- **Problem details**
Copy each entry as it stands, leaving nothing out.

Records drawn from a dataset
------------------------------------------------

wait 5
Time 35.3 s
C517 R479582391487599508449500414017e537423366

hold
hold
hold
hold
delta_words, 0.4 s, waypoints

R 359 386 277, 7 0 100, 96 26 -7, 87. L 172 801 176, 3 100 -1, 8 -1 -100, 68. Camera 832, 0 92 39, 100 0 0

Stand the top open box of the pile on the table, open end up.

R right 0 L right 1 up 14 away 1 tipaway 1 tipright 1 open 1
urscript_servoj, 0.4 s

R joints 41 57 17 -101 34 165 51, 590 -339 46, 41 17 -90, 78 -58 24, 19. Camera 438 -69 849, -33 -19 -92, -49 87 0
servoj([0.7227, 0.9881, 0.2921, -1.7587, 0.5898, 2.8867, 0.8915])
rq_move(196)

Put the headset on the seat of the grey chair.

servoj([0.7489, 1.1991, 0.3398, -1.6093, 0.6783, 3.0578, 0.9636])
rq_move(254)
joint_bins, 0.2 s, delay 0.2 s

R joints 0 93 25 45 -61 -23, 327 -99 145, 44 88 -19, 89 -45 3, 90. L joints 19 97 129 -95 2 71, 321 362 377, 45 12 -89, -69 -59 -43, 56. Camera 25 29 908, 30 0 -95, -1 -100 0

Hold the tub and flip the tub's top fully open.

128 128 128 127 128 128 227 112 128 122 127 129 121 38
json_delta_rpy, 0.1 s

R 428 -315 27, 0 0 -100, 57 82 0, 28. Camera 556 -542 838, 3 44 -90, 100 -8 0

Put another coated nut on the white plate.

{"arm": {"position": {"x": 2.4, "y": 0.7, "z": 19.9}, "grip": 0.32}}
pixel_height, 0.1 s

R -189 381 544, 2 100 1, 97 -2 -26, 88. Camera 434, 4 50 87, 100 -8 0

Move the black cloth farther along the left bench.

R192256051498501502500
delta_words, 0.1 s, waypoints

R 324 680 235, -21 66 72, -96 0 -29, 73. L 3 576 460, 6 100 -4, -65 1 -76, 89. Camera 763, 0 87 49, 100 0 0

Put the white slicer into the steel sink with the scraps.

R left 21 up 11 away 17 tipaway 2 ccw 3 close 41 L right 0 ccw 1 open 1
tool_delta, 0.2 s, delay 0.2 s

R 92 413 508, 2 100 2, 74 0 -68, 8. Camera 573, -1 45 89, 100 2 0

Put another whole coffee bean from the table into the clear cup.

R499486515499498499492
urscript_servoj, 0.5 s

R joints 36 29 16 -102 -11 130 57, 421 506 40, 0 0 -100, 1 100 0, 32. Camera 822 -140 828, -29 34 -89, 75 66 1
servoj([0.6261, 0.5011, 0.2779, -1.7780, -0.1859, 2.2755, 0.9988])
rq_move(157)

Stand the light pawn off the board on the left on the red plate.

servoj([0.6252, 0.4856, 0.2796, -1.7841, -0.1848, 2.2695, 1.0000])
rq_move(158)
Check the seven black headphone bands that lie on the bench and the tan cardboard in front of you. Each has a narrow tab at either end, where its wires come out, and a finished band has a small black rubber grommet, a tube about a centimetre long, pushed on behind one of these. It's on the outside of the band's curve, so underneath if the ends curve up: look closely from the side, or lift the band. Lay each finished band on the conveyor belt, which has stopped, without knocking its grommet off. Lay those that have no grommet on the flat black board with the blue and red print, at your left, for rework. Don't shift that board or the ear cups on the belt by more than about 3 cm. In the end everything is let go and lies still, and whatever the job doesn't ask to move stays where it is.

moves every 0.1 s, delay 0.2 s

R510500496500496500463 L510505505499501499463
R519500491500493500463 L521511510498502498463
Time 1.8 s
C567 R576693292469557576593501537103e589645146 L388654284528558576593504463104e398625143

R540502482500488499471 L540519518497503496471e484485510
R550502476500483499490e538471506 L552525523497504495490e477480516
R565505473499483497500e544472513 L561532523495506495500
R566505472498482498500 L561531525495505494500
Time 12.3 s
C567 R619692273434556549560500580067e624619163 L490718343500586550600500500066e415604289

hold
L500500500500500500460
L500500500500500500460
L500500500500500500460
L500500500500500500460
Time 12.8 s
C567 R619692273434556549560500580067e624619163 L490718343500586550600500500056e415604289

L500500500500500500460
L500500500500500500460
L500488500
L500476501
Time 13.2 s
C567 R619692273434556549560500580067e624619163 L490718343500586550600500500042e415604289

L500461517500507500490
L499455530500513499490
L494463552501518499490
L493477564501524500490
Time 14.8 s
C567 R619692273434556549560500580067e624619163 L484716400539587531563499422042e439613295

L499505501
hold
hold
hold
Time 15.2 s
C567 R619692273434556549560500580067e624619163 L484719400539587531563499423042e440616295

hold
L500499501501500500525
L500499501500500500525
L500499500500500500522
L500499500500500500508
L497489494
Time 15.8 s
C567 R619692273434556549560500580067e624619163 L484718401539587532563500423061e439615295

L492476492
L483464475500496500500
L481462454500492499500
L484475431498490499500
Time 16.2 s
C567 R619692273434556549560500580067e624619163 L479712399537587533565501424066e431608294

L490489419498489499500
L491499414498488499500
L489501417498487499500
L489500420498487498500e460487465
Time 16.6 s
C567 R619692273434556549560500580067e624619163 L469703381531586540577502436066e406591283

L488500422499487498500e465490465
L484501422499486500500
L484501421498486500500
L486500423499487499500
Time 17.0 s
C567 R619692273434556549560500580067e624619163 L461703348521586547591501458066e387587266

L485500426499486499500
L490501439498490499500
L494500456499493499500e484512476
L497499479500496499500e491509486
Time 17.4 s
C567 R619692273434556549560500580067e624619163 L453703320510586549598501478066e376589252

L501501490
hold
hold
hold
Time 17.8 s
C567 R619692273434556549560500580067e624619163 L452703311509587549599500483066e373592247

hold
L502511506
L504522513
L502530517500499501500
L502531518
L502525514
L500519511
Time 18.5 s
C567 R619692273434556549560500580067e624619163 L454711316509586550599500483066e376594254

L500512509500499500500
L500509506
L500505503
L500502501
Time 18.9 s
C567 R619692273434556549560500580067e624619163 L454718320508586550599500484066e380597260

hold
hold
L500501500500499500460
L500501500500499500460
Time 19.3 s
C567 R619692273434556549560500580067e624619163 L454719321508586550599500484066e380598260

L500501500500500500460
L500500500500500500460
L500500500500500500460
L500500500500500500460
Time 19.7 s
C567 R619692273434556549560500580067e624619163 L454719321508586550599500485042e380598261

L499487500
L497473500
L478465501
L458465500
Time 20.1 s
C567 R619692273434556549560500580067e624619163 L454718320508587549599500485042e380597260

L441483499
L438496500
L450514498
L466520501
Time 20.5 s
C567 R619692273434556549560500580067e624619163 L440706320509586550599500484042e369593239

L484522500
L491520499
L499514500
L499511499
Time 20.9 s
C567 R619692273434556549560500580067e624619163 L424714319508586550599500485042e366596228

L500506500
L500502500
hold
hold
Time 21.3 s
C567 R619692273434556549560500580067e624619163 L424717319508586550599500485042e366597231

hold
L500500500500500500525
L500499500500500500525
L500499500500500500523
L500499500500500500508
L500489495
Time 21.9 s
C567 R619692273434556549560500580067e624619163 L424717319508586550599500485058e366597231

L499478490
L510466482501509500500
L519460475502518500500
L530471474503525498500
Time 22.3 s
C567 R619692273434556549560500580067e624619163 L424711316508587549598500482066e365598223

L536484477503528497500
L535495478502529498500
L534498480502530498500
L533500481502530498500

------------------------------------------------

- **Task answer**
wait 5
Time 35.3 s
C517 R479582391487599508449500414017e537423366

hold
hold
hold
hold
delta_words, 0.4 s, waypoints

R 359 386 277, 7 0 100, 96 26 -7, 87. L 172 801 176, 3 100 -1, 8 -1 -100, 68. Camera 832, 0 92 39, 100 0 0

Stand the top open box of the pile on the table, open end up.

R right 0 L right 1 up 14 away 1 tipaway 1 tipright 1 open 1
urscript_servoj, 0.4 s

R joints 41 57 17 -101 34 165 51, 590 -339 46, 41 17 -90, 78 -58 24, 19. Camera 438 -69 849, -33 -19 -92, -49 87 0
servoj([0.7227, 0.9881, 0.2921, -1.7587, 0.5898, 2.8867, 0.8915])
rq_move(196)

Put the headset on the seat of the grey chair.

servoj([0.7489, 1.1991, 0.3398, -1.6093, 0.6783, 3.0578, 0.9636])
rq_move(254)
joint_bins, 0.2 s, delay 0.2 s

R joints 0 93 25 45 -61 -23, 327 -99 145, 44 88 -19, 89 -45 3, 90. L joints 19 97 129 -95 2 71, 321 362 377, 45 12 -89, -69 -59 -43, 56. Camera 25 29 908, 30 0 -95, -1 -100 0

Hold the tub and flip the tub's top fully open.

128 128 128 127 128 128 227 112 128 122 127 129 121 38
json_delta_rpy, 0.1 s

R 428 -315 27, 0 0 -100, 57 82 0, 28. Camera 556 -542 838, 3 44 -90, 100 -8 0

Put another coated nut on the white plate.

{"arm": {"position": {"x": 2.4, "y": 0.7, "z": 19.9}, "grip": 0.32}}
pixel_height, 0.1 s

R -189 381 544, 2 100 1, 97 -2 -26, 88. Camera 434, 4 50 87, 100 -8 0

Move the black cloth farther along the left bench.

R192256051498501502500
delta_words, 0.1 s, waypoints

R 324 680 235, -21 66 72, -96 0 -29, 73. L 3 576 460, 6 100 -4, -65 1 -76, 89. Camera 763, 0 87 49, 100 0 0

Put the white slicer into the steel sink with the scraps.

R left 21 up 11 away 17 tipaway 2 ccw 3 close 41 L right 0 ccw 1 open 1
tool_delta, 0.2 s, delay 0.2 s

R 92 413 508, 2 100 2, 74 0 -68, 8. Camera 573, -1 45 89, 100 2 0

Put another whole coffee bean from the table into the clear cup.

R499486515499498499492
urscript_servoj, 0.5 s

R joints 36 29 16 -102 -11 130 57, 421 506 40, 0 0 -100, 1 100 0, 32. Camera 822 -140 828, -29 34 -89, 75 66 1
servoj([0.6261, 0.5011, 0.2779, -1.7780, -0.1859, 2.2755, 0.9988])
rq_move(157)

Stand the light pawn off the board on the left on the red plate.

servoj([0.6252, 0.4856, 0.2796, -1.7841, -0.1848, 2.2695, 1.0000])
rq_move(158)
Check the seven black headphone bands that lie on the bench and the tan cardboard in front of you. Each has a narrow tab at either end, where its wires come out, and a finished band has a small black rubber grommet, a tube about a centimetre long, pushed on behind one of these. It's on the outside of the band's curve, so underneath if the ends curve up: look closely from the side, or lift the band. Lay each finished band on the conveyor belt, which has stopped, without knocking its grommet off. Lay those that have no grommet on the flat black board with the blue and red print, at your left, for rework. Don't shift that board or the ear cups on the belt by more than about 3 cm. In the end everything is let go and lies still, and whatever the job doesn't ask to move stays where it is.

moves every 0.1 s, delay 0.2 s

R510500496500496500463 L510505505499501499463
R519500491500493500463 L521511510498502498463
Time 1.8 s
C567 R576693292469557576593501537103e589645146 L388654284528558576593504463104e398625143

R540502482500488499471 L540519518497503496471e484485510
R550502476500483499490e538471506 L552525523497504495490e477480516
R565505473499483497500e544472513 L561532523495506495500
R566505472498482498500 L561531525495505494500
Time 12.3 s
C567 R619692273434556549560500580067e624619163 L490718343500586550600500500066e415604289

hold
L500500500500500500460
L500500500500500500460
L500500500500500500460
L500500500500500500460
Time 12.8 s
C567 R619692273434556549560500580067e624619163 L490718343500586550600500500056e415604289

L500500500500500500460
L500500500500500500460
L500488500
L500476501
Time 13.2 s
C567 R619692273434556549560500580067e624619163 L490718343500586550600500500042e415604289

L500461517500507500490
L499455530500513499490
L494463552501518499490
L493477564501524500490
Time 14.8 s
C567 R619692273434556549560500580067e624619163 L484716400539587531563499422042e439613295

L499505501
hold
hold
hold
Time 15.2 s
C567 R619692273434556549560500580067e624619163 L484719400539587531563499423042e440616295

hold
L500499501501500500525
L500499501500500500525
L500499500500500500522
L500499500500500500508
L497489494
Time 15.8 s
C567 R619692273434556549560500580067e624619163 L484718401539587532563500423061e439615295

L492476492
L483464475500496500500
L481462454500492499500
L484475431498490499500
Time 16.2 s
C567 R619692273434556549560500580067e624619163 L479712399537587533565501424066e431608294

L490489419498489499500
L491499414498488499500
L489501417498487499500
L489500420498487498500e460487465
Time 16.6 s
C567 R619692273434556549560500580067e624619163 L469703381531586540577502436066e406591283

L488500422499487498500e465490465
L484501422499486500500
L484501421498486500500
L486500423499487499500
Time 17.0 s
C567 R619692273434556549560500580067e624619163 L461703348521586547591501458066e387587266

L485500426499486499500
L490501439498490499500
L494500456499493499500e484512476
L497499479500496499500e491509486
Time 17.4 s
C567 R619692273434556549560500580067e624619163 L453703320510586549598501478066e376589252

L501501490
hold
hold
hold
Time 17.8 s
C567 R619692273434556549560500580067e624619163 L452703311509587549599500483066e373592247

hold
L502511506
L504522513
L502530517500499501500
L502531518
L502525514
L500519511
Time 18.5 s
C567 R619692273434556549560500580067e624619163 L454711316509586550599500483066e376594254

L500512509500499500500
L500509506
L500505503
L500502501
Time 18.9 s
C567 R619692273434556549560500580067e624619163 L454718320508586550599500484066e380597260

hold
hold
L500501500500499500460
L500501500500499500460
Time 19.3 s
C567 R619692273434556549560500580067e624619163 L454719321508586550599500484066e380598260

L500501500500500500460
L500500500500500500460
L500500500500500500460
L500500500500500500460
Time 19.7 s
C567 R619692273434556549560500580067e624619163 L454719321508586550599500485042e380598261

L499487500
L497473500
L478465501
L458465500
Time 20.1 s
C567 R619692273434556549560500580067e624619163 L454718320508587549599500485042e380597260

L441483499
L438496500
L450514498
L466520501
Time 20.5 s
C567 R619692273434556549560500580067e624619163 L440706320509586550599500484042e369593239

L484522500
L491520499
L499514500
L499511499
Time 20.9 s
C567 R619692273434556549560500580067e624619163 L424714319508586550599500485042e366596228

L500506500
L500502500
hold
hold
Time 21.3 s
C567 R619692273434556549560500580067e624619163 L424717319508586550599500485042e366597231

hold
L500500500500500500525
L500499500500500500525
L500499500500500500523
L500499500500500500508
L500489495
Time 21.9 s
C567 R619692273434556549560500580067e624619163 L424717319508586550599500485058e366597231

L499478490
L510466482501509500500
L519460475502518500500
L530471474503525498500
Time 22.3 s
C567 R619692273434556549560500580067e624619163 L424711316508587549598500482066e365598223

L536484477503528497500
L535495478502529498500
L534498480502530498500
L533500481502530498500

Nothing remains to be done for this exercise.